Read our latest coverage of the coronavirus pandemic

Rapid Response:

Response to 'Modelling the pandemic': reconsidering the quality of evidence from epidemiological models

Dear Editor,

In this response, I take issue with the pessimistic view of Devi Sridhar and Maimuna Majumder [1] on axiomatic modeling in epidemiology and defend this way of informing nonpharmaceutical interventions. In "Modelling the pandemic," the authors claim that our current mitigation and suppression measures deployed to cope with the SARS-Cov-2 outbreak are guided by (and over-rely on) mathematical models. They highlight the reliance of mathematical models on certain assumptions and point out at the value-ladenness of decisions regarding the inclusion or exclusion of factors from such models. As a solution, the authors advise making both data and code publicly available to ensure replicability and supporting modeling with other types of evidence such as case studies of policies implemented in other countries, anecdotal evidence from frontline healthcare workers, and studies of previous epidemics.

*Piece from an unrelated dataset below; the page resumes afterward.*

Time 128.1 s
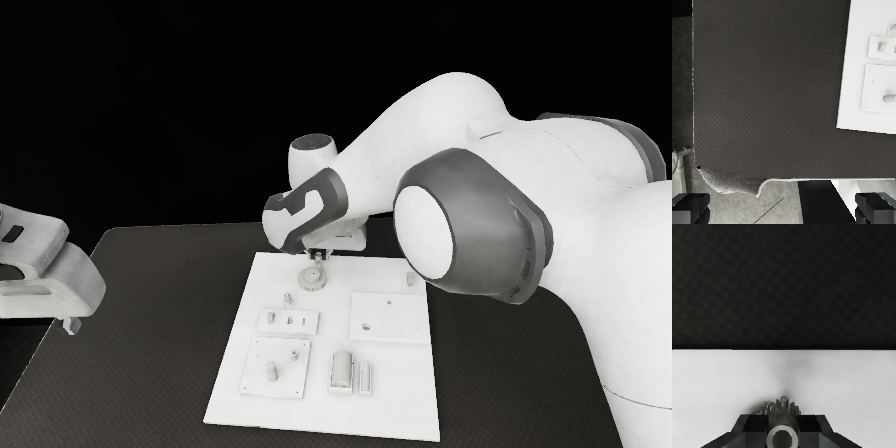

Even though I lean towards the view that supporting decisions with different types of evidence is beneficial, I am concerned that we currently lack studies that assess the efficacy of nonpharmaceutical interventions other than the above mentioned models. The first study [1] employing natural experiment design to assess the response in China was published weeks after similar measures had to be introduced in other countries. Using evidence from previous outbreaks, while possibly informative, requires extrapolating results onto the current epidemic because each pathogen is characterized by specific features and infectiousness, leading to pandemics having different and sometimes unique characteristics. The data needed to identify a degree of similarity between SARS-CoV-2 and some previous outbreak is likely to be sufficient for establishing efficacy claims on its own (known in philosophical literature as the extrapolator's circle). Moreover, even though the first-hand experiences of healthcare professionals may be very informative concerning caring for Covid-19 patients (e.g., such as suggesting prone positioning [3]), they are unreliable in assessing nonpharmaceutical interventions targeting social behavior and those which are not in a healthcare environment.

Since this is the situation we find ourselves in, the mitigation responses have to be informed by axiomatic models. Moreover, the lack of empirical evidence is likely to constrain the quality of decisions regarding mitigation measures. Regrettably, even though epidemiologists have used compartmental models (such as SIR – susceptible, infectious, and recovered) for over a century, they have never been considered in the context of evidence-based medicine. None of the standard evidence hierarchies and assessment tools explicitly mention axiomatic models. The Oxford Centre for Evidence-Based Medicine [4] lists mechanism-based reasoning at the lowest stage, and NICE guidelines [5] do not include epidemiological models or mechanistic reasoning. This indicates the need to consider what type of evidence (if any) can be delivered by axiomatic models. Is this type of evidence as reliable as RCTs, or does its exclusion from the hierarchies of evidence stem from a lack of faith in their functioning?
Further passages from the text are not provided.